When The Web Standards Project (WaSP) formed in 1998, the web was the battleground in an ever-escalating war between two browser makers—Netscape and Microsoft—who were each taking turns “advancing” HTML to the point of collapse. You see, in an effort to one-up each other, the two browsers introduced new elements and new ways of manipulating web documents; this escalated to the point where their respective 4.0 versions were largely incompatible.
Realizing that this fragmentation would inevitably drive up the cost of building websites and ran the risk of denying users access to content and services they needed, Glenn Davis, George Olsen, and Jeffrey Zeldman co-founded WaSP and rallied an amazing group of web designers and developers to help them push back. The WaSP’s primary goal was getting browser makers to support the standards set forth by the World Wide Web Consortium (W3C).
In 2001, with the browser wars largely over, WaSP began to shift its focus. While some members continued to work with browser vendors on improving their standards support, others began working closely with software makers like Macromedia to improve the quality of code being authored in tools such as Dreamweaver. And others began the hard slog of educating web designers and developers about the importance of using web standards, culminating in the creation of WaSP InterAct, a web curriculum framework which is now overseen by the W3C.
Thanks to the hard work of countless WaSP members and supporters (like you), Tim Berners-Lee’s vision of the web as an open, accessible, and universal community is largely the reality. While there is still work to be done, the sting of the WaSP is no longer necessary. And so it is time for us to close down The Web Standards Project.
Many (if not all) of us are continuing to work in the world of web standards, but our work is now largely outside the umbrella of WaSP. If you are interested in continuing to work on web standards-related projects along with us, we humbly suggest you follow these projects:
- A List Apart – The magazine “for people who make websites” is run by WaSP founder Jeffrey Zeldman and is a consistent source of forward-thinking articles and tutorials.
- HTML5 Doctor – A solid resource and discussion forum on all things HTML5, brought to you by Bruce Lawson and his team.

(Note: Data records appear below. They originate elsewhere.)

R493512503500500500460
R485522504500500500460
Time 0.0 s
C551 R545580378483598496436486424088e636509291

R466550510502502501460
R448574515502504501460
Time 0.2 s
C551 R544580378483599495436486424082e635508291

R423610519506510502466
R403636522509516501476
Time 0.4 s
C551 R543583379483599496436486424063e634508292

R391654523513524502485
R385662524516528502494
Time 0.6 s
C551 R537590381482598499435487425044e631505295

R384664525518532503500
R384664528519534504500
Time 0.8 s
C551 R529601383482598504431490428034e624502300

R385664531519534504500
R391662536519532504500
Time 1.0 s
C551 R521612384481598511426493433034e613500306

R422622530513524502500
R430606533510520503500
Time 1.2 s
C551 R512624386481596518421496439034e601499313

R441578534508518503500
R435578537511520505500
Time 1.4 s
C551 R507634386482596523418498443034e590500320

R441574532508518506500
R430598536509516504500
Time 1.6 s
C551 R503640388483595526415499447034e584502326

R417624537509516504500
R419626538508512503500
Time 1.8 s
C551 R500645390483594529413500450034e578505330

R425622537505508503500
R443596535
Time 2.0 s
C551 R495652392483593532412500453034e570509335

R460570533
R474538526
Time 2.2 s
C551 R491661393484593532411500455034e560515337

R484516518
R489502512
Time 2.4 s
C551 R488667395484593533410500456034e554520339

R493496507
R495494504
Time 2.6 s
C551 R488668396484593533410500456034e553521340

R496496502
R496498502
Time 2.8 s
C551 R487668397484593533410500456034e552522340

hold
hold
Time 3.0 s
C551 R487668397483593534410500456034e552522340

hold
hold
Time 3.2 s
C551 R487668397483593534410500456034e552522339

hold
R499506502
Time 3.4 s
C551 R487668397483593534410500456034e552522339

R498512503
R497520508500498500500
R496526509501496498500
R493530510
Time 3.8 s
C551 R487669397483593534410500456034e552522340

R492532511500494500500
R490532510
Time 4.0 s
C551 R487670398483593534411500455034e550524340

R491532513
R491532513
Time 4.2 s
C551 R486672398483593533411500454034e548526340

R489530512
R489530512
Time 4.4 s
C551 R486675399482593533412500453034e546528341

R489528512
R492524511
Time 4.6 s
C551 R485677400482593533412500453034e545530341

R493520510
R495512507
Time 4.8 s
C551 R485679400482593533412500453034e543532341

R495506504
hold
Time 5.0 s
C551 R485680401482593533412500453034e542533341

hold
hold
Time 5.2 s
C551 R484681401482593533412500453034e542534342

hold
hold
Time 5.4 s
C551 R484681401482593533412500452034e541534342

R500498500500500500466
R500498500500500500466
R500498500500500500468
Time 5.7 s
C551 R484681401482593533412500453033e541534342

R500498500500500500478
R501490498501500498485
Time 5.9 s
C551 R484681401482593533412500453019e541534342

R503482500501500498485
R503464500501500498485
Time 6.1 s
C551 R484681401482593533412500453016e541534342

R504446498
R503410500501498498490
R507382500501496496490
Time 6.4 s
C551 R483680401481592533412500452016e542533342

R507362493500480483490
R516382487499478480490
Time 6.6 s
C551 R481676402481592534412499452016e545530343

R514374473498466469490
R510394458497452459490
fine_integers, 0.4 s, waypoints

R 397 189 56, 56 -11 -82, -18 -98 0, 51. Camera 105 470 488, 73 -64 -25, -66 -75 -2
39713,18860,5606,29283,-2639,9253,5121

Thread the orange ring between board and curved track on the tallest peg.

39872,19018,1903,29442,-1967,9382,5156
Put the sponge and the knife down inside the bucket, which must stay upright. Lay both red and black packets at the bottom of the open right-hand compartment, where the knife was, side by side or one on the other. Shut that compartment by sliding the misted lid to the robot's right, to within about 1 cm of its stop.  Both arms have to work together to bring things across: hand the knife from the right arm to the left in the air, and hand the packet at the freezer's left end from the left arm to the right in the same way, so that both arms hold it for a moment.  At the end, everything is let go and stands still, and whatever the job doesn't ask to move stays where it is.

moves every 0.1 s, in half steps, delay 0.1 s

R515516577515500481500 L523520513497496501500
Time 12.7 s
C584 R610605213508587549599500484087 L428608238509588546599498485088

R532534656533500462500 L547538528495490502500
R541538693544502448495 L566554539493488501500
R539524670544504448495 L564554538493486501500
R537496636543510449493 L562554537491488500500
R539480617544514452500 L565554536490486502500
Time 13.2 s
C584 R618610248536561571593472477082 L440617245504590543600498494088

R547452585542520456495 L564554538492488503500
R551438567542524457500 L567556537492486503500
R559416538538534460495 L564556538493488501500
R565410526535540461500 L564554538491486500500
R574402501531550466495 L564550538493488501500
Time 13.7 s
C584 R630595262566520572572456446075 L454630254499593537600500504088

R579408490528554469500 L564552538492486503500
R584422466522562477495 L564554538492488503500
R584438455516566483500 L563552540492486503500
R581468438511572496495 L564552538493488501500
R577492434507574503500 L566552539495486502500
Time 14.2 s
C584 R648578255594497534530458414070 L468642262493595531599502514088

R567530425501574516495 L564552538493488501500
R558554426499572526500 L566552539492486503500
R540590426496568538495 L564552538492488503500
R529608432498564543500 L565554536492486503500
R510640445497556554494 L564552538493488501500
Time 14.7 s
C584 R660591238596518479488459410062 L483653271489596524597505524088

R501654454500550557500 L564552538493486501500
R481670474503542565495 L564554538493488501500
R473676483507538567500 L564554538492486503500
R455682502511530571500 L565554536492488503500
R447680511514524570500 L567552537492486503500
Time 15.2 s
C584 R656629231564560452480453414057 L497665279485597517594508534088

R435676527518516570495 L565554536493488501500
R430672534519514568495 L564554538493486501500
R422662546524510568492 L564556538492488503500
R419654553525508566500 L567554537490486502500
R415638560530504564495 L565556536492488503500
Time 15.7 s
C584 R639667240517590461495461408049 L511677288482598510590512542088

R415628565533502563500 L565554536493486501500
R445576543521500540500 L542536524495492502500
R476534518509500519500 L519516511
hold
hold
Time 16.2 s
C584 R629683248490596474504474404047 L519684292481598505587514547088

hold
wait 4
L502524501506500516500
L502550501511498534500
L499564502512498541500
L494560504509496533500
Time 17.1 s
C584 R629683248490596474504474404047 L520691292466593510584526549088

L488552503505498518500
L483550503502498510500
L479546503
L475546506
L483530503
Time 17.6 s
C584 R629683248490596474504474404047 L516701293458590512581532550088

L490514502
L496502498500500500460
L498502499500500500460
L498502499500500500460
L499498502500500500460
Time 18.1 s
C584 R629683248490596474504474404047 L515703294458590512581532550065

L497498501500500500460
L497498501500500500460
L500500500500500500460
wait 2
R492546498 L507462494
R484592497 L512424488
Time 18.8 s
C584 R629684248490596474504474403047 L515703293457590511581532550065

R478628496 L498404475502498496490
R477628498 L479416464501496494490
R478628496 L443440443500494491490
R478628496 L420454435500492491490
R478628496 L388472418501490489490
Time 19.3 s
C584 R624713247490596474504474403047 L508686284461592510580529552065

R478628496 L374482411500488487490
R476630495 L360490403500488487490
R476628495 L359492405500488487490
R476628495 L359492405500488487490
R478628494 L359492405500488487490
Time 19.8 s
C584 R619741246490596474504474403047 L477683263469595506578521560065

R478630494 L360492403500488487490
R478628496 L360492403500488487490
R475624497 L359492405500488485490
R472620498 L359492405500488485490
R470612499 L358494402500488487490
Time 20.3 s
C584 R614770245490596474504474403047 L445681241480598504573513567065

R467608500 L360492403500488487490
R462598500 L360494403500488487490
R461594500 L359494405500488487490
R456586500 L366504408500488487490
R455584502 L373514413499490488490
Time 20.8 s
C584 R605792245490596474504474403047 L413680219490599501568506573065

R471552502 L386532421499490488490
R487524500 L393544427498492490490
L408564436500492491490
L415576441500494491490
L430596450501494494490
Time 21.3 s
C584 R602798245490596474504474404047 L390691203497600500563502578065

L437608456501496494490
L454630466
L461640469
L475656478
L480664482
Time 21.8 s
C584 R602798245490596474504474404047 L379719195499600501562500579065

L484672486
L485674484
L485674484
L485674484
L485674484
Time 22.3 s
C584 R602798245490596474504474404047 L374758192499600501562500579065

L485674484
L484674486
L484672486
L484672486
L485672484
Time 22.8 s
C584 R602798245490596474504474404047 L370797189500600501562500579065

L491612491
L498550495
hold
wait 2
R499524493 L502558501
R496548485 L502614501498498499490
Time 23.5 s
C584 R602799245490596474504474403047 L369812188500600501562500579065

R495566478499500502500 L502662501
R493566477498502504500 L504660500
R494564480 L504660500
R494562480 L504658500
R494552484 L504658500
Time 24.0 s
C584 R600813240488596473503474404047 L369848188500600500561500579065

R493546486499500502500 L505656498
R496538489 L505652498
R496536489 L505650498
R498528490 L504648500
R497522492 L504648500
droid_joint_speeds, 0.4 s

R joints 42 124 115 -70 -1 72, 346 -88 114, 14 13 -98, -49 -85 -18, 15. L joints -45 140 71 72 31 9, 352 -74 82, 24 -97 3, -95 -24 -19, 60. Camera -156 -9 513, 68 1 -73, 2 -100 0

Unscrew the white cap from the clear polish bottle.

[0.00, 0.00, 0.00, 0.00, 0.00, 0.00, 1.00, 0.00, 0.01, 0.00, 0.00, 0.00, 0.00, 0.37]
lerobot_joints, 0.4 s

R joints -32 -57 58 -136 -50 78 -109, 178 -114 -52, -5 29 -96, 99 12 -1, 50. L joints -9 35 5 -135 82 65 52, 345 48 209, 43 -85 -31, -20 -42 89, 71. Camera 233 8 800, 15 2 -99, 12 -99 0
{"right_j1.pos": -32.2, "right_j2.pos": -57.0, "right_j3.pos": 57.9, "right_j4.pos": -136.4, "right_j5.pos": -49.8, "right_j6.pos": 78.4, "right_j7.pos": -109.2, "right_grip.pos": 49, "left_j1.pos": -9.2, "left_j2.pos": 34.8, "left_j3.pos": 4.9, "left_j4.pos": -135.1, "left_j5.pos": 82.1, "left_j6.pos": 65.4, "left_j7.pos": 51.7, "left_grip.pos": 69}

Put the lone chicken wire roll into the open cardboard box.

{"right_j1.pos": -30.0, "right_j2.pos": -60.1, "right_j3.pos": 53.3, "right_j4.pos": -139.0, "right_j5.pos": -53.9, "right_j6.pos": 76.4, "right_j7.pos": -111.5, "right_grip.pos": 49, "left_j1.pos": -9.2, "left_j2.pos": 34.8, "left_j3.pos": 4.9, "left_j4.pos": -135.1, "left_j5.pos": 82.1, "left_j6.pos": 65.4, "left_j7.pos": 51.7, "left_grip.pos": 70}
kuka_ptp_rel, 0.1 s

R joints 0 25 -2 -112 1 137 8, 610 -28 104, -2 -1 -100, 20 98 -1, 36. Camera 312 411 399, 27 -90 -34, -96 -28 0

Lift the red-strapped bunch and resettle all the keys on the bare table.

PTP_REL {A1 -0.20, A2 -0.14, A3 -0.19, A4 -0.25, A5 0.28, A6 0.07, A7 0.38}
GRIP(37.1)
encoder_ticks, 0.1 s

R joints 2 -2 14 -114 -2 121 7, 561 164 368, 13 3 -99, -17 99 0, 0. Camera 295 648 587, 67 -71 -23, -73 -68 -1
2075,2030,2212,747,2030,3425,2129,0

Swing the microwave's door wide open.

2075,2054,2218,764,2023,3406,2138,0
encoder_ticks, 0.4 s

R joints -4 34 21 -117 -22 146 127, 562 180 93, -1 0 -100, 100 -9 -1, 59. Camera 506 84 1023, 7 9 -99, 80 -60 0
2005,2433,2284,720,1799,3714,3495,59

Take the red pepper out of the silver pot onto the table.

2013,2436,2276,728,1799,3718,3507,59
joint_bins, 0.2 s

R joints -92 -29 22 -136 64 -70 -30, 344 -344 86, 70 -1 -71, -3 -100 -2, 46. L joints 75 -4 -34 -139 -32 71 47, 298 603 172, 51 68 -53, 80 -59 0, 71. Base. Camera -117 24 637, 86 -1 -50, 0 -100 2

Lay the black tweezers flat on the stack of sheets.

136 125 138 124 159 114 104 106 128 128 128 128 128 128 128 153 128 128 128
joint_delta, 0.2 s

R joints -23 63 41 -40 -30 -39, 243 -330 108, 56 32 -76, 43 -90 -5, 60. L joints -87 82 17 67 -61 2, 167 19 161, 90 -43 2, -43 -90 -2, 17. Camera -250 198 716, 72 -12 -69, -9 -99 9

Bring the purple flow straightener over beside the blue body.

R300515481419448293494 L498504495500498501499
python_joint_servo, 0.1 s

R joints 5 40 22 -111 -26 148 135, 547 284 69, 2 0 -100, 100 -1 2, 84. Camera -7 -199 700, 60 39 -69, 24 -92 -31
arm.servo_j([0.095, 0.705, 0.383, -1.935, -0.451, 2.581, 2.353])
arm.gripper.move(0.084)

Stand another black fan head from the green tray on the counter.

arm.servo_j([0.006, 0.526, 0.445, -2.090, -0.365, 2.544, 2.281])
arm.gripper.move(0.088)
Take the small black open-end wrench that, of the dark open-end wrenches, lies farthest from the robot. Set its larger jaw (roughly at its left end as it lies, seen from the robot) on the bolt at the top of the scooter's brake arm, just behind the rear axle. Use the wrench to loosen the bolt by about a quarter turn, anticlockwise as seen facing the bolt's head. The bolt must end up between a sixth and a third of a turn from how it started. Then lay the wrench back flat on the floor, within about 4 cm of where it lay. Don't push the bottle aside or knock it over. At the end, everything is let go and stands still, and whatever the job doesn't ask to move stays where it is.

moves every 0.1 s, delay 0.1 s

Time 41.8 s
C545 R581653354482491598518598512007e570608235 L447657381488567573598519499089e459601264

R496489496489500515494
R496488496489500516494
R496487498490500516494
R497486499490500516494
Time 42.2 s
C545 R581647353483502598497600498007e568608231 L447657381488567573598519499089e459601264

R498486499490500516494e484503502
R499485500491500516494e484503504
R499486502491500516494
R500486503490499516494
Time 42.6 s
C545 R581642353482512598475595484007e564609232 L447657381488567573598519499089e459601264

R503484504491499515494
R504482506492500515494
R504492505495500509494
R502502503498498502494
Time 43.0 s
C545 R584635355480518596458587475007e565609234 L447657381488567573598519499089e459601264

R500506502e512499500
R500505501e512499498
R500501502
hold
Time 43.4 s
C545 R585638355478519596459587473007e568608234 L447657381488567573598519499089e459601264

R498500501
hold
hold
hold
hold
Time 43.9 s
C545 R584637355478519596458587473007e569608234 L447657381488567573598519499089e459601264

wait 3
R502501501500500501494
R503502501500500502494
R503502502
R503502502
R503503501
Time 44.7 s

- W3C Community Groups – If you have a passion for a specific web technology, you can help make it better by participating in one (or more) community groups. In particular, you might be interested in one of these: Core Mobile Web Platform, Responsive Images, Web Education, and Web Media Text Tracks.
- WebPlatform.org – A fantastic web standards resource, providing up-to-date documentation, Q&As, tutorials & more. Chris Mills, Doug Schepers, and a number of other standards advocates are involved in this project.
- Web Standards Sherpa – An educational resource founded by WaSP which continues to operate under the leadership of Chris Casciano, Virginia DeBolt, Aaron Gustafson, and Emily Lewis.
- Web Standards + Small Business – An outreach project started by WaSP that educates small businesses about why they should care about web standards. This project is overseen by Aaron Gustafson.
The job’s not over, but instead of being the work of a small activist group, it’s a job for tens of thousands of developers who care about ensuring that the web remains a free, open, interoperable, and accessible competitor to native apps and closed eco-systems. It’s your job now, and we look forward to working with you, and wish you much success.
Nota bene: In the near future, we will be making a permanent, static archive of webstandards.org and some of our other resources like WaSP Interact to preserve them as a resource and to provide a record of our 15-year mission to improve the web.
Bruce Lawson and Steph Troeth contributed to this post.